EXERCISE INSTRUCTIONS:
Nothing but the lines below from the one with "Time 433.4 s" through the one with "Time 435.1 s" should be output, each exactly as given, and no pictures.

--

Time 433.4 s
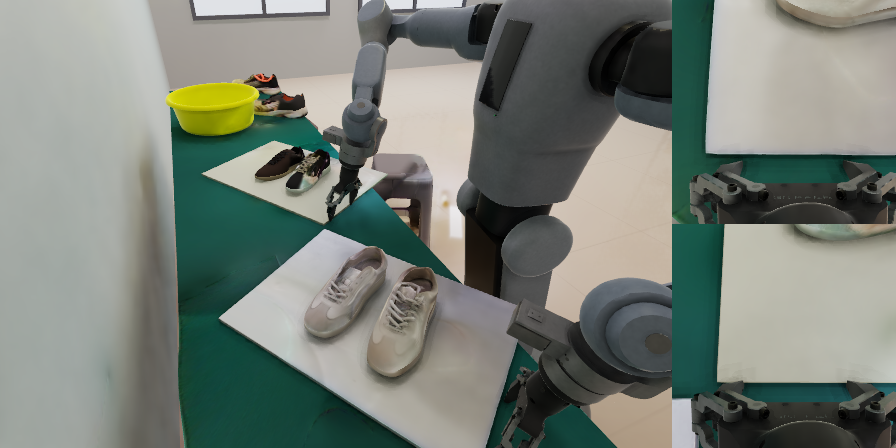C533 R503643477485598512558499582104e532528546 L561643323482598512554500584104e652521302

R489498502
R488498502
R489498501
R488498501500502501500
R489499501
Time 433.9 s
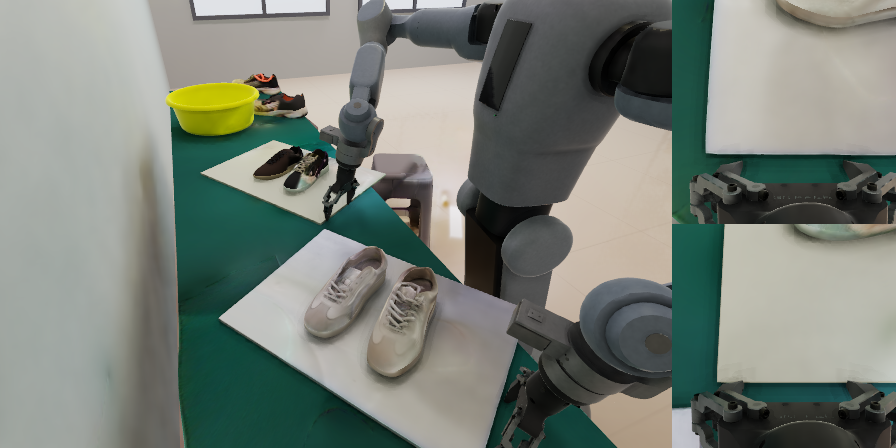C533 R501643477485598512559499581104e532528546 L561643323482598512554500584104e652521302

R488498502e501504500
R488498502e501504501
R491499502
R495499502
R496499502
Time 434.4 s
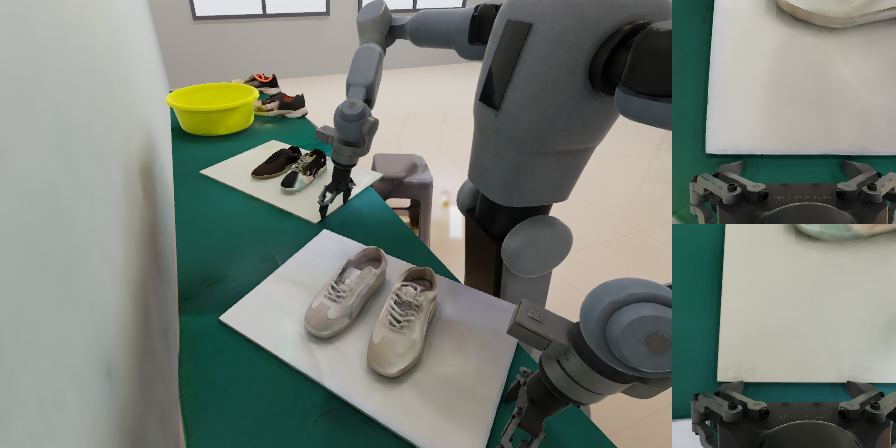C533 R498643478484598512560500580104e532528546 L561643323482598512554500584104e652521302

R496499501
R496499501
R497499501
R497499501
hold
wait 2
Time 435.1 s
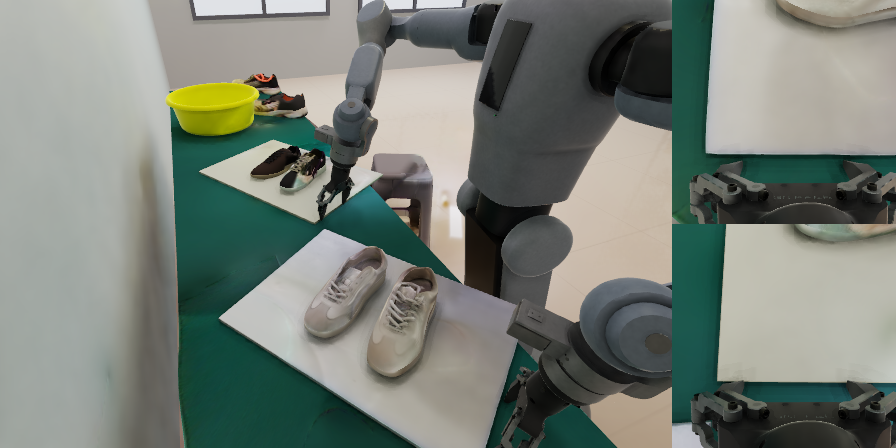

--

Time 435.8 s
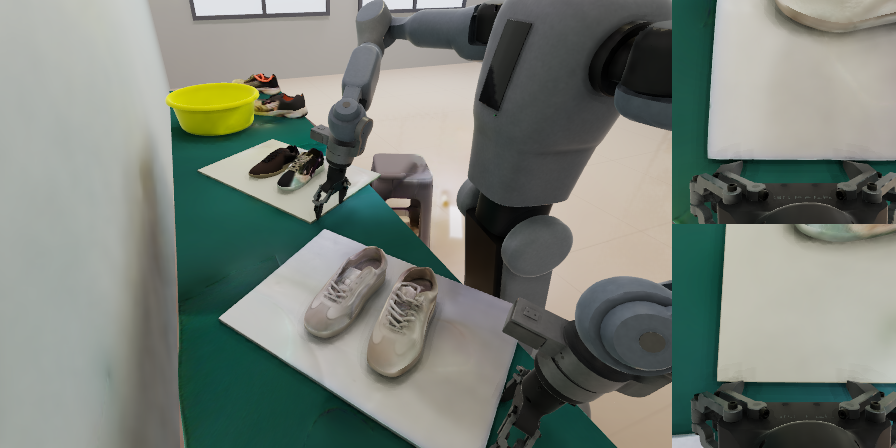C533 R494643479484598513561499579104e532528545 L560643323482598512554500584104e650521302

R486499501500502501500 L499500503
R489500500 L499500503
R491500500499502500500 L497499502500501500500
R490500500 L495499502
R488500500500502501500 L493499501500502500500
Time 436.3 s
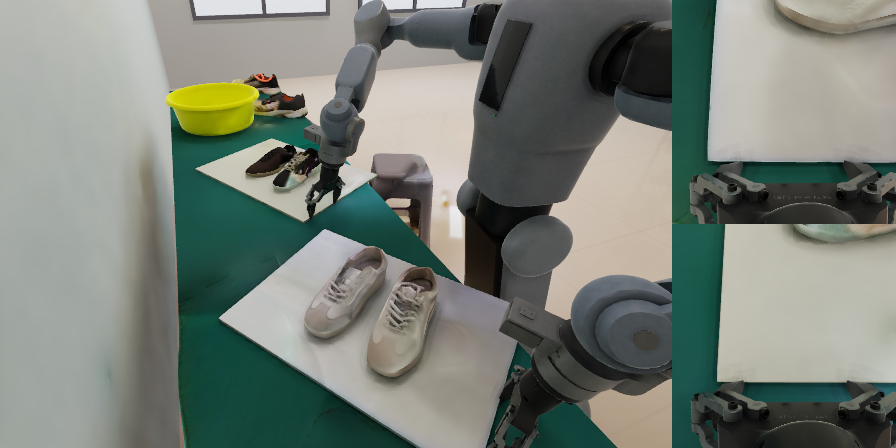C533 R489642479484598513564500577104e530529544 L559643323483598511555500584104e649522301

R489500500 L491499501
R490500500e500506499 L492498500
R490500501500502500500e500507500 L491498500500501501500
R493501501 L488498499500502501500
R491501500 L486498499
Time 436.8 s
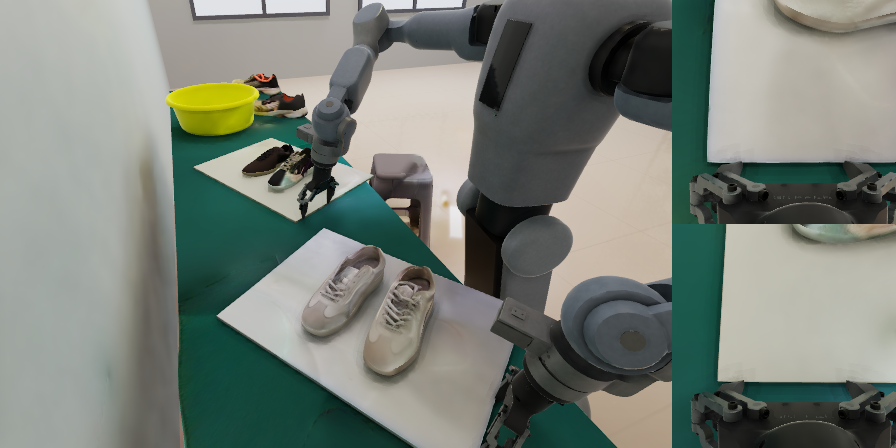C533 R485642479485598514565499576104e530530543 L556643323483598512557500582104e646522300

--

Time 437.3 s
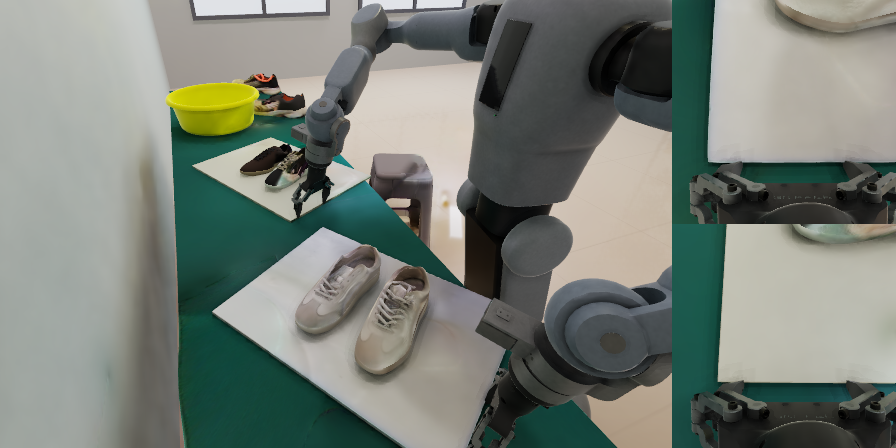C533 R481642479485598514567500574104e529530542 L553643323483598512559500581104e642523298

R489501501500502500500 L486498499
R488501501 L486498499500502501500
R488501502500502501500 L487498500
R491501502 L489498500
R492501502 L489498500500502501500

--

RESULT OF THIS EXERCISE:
Time 433.4 s
C533 R503643477485598512558499582104e532528546 L561643323482598512554500584104e652521302

R489498502
R488498502
R489498501
R488498501500502501500
R489499501
Time 433.9 s
C533 R501643477485598512559499581104e532528546 L561643323482598512554500584104e652521302

R488498502e501504500
R488498502e501504501
R491499502
R495499502
R496499502
Time 434.4 s
C533 R498643478484598512560500580104e532528546 L561643323482598512554500584104e652521302

R496499501
R496499501
R497499501
R497499501
hold
wait 2
Time 435.1 s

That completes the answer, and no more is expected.